Correspondence from George MacNie Cowie to Aleister Crowley

 

     

 

14 Glenisla Gardens, Edinburgh.

 

 

[Undated: circa 1914?]

 

 

Care Frater.

 

Slavery resumed as usual today. It was a good plan returning in the daytime yesterday as I had plenty to read and to think of during the long and not at all tiresome journey.

     

On leaving London I opened the packet and devoured the devastating secrets of the VII Degree. Strange! it almost seemed as if I'd known this before. From a hundred hints here and there I knew that divinity was in some mysterious way connected with the creative organs in man, and from the Book of Lies one can infer that the vital fluid is a vehicle of immortality and so on.

     

Now you have given me specific and direct knowledge and of the kind I want, but as always happens it only raises a larger field of ?????????? than ever.

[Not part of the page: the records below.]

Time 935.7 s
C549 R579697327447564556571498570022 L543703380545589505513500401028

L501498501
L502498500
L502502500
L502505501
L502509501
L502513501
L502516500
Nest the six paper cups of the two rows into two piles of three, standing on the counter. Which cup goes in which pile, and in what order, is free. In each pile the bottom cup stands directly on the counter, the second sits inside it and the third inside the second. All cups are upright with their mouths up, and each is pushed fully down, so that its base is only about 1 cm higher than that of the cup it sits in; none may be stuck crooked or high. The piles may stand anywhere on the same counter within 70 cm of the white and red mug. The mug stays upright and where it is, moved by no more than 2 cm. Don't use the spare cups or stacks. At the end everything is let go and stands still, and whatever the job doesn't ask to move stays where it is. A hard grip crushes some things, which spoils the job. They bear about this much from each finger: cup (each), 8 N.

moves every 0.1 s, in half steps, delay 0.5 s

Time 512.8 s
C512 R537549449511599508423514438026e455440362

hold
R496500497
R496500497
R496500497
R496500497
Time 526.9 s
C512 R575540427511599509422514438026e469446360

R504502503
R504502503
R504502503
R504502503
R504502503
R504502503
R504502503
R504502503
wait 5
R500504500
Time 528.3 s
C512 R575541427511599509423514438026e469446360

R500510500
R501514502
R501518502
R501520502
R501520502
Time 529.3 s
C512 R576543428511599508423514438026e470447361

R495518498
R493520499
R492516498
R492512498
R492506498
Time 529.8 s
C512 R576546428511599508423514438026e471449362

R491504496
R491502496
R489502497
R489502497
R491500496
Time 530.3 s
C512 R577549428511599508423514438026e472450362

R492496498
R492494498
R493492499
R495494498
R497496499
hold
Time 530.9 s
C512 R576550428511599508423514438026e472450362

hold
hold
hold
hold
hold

One can't be content with this much, one wants to know, you know. In due time no doubt, after this had been soaked in and absorbed, and practice strengthened by the modes outlines.

     

It is good to have in a clear and formulated shape what I could only vaguely guess at and wonder about before, and the journey to London was not in vain. The VII Degree knowledge seems to link directly with the ceremony I went through, in such a way that I'm not sure for the moment if it was not actually the VII Degree.

     

By the way I had somehow got the idea that you'd put me through in some way without rising from your bed, and I was rather horrified to find you up and dressed—I hope that it wasn't an imprudence and that you are no worse for it.

     

Do you want me to copy the VII Degree M.S. in more permanent form for safe keeping? Typewriting isn't very permanent, but the matter must take its chance.

     

I'm scribbling this before I leave the office—I had no letters this morning, I may have left before the post came. A personal letter from Edinburgh should have reached me at 33 on Monday and I'm wondering if it came on Tuesday morning. I've evidently left bits of myself behind, as usual, gloves (possibly at 33) etc but there's no hurry. I will be anxious to hear how you are keeping. Must stop.

 

Yours fraternally.

 

F[iat] P[ax]

 

I'll return the borrowed M.S. tomorrow—and by the way I have Waite's [A. E. Waite] Rosicrucians of yours.